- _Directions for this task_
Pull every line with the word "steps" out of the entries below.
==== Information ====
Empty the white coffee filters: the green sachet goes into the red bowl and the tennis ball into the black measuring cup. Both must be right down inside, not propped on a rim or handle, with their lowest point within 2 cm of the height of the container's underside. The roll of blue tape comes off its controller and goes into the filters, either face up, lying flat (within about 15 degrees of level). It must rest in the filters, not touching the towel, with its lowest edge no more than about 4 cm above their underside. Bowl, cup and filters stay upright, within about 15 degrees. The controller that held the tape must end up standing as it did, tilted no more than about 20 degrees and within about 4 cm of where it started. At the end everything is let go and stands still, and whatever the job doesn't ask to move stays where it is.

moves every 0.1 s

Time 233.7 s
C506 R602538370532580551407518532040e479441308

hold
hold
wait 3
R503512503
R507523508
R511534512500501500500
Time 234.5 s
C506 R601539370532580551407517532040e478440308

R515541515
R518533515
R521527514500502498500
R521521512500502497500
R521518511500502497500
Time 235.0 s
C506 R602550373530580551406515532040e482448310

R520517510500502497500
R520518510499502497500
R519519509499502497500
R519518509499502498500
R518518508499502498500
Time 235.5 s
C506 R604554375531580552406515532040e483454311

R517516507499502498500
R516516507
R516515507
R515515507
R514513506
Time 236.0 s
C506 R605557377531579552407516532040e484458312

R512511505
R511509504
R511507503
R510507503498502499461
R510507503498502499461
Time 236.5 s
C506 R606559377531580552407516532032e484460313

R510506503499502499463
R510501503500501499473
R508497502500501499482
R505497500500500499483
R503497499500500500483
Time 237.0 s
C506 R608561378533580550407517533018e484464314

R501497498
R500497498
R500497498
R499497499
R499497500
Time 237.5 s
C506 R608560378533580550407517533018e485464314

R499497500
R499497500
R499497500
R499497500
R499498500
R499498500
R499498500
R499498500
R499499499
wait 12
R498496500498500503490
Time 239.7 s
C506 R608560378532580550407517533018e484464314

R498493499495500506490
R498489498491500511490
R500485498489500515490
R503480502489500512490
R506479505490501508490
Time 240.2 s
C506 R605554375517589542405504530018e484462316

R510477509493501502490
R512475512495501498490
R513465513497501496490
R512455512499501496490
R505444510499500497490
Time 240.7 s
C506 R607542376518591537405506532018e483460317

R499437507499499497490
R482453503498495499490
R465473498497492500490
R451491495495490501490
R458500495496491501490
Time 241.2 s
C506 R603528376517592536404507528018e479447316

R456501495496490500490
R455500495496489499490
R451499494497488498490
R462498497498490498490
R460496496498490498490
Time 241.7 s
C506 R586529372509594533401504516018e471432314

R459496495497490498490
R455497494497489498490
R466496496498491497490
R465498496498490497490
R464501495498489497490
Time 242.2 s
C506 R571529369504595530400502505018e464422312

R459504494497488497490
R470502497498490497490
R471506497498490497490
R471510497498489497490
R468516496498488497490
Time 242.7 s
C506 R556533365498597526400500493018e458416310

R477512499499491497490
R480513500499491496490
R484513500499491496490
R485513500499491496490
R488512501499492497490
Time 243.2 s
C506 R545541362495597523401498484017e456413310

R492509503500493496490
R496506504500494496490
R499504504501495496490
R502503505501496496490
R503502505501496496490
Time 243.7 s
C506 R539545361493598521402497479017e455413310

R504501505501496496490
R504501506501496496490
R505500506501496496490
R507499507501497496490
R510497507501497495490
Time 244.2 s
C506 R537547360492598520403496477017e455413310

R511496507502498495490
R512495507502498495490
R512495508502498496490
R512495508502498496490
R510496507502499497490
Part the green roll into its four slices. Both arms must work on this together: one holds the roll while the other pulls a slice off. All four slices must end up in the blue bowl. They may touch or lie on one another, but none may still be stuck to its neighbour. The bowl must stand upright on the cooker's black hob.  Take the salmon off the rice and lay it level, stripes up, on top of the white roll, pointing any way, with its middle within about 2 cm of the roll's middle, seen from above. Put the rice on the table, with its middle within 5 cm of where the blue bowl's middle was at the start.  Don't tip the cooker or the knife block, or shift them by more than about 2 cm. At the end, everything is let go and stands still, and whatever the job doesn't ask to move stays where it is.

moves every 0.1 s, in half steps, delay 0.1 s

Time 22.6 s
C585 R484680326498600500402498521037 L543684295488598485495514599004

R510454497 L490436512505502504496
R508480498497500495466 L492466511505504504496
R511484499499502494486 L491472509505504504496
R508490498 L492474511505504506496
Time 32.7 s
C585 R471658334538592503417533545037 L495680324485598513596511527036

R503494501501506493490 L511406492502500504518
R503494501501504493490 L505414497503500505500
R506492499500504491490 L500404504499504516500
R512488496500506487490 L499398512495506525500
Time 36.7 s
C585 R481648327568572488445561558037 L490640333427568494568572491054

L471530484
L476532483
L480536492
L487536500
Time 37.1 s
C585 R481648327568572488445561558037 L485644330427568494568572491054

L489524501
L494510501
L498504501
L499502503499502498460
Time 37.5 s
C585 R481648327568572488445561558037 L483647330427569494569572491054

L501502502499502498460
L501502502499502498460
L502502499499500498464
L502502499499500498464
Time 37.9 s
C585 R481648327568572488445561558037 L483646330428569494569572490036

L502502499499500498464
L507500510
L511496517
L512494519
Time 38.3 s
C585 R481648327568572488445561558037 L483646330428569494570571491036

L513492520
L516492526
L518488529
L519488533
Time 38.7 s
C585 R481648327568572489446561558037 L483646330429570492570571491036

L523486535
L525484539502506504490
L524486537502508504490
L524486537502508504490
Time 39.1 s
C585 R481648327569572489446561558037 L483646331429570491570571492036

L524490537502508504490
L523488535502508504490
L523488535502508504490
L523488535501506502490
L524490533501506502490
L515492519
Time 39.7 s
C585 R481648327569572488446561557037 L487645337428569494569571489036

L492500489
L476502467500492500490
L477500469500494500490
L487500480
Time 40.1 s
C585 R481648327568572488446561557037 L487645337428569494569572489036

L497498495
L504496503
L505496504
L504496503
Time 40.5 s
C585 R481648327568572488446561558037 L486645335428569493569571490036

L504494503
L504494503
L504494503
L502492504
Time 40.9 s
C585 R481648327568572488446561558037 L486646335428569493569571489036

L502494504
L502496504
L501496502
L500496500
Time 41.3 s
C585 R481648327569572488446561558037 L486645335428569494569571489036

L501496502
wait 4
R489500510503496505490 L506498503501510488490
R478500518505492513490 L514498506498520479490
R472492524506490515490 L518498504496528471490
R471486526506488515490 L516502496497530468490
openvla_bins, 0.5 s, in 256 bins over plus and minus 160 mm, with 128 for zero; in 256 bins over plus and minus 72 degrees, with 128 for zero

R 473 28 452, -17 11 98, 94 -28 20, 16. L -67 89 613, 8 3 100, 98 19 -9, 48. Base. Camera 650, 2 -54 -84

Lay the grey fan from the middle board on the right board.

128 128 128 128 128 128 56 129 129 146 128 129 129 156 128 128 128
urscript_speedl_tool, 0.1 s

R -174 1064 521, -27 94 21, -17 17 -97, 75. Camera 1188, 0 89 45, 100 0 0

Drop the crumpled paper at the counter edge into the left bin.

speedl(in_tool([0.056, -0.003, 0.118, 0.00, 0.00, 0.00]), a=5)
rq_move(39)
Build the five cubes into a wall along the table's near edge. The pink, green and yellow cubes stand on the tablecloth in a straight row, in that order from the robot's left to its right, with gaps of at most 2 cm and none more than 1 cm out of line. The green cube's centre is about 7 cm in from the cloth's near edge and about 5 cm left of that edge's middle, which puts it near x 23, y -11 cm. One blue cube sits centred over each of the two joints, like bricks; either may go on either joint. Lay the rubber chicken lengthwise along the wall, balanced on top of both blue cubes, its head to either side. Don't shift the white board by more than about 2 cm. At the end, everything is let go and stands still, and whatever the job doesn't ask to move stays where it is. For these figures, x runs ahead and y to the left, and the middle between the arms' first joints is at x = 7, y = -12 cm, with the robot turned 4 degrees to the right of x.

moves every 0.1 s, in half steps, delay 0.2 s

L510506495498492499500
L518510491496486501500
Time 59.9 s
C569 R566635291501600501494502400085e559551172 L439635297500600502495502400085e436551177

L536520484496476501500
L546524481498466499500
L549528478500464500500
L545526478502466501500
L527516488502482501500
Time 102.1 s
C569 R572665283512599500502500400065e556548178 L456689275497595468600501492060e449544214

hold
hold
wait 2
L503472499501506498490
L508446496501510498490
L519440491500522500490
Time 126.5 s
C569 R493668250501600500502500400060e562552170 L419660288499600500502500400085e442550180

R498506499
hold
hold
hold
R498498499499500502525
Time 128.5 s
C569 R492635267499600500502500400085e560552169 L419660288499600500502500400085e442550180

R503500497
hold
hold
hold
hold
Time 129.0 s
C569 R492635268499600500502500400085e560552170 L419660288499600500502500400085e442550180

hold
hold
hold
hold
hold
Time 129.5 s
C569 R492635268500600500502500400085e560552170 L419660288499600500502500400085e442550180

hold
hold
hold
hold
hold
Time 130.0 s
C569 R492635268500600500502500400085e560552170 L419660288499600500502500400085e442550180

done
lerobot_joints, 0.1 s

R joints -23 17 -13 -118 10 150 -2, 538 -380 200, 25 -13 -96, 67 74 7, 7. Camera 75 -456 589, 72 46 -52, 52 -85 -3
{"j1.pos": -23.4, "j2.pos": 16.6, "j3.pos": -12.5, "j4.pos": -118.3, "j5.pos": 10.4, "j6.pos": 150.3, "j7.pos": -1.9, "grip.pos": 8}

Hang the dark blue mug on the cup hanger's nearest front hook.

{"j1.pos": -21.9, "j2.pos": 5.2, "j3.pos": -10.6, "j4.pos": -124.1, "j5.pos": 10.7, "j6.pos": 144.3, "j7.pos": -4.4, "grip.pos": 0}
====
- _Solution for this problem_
moves every 0.1 s, in half steps, delay 0.1 s
moves every 0.1 s, in half steps, delay 0.2 s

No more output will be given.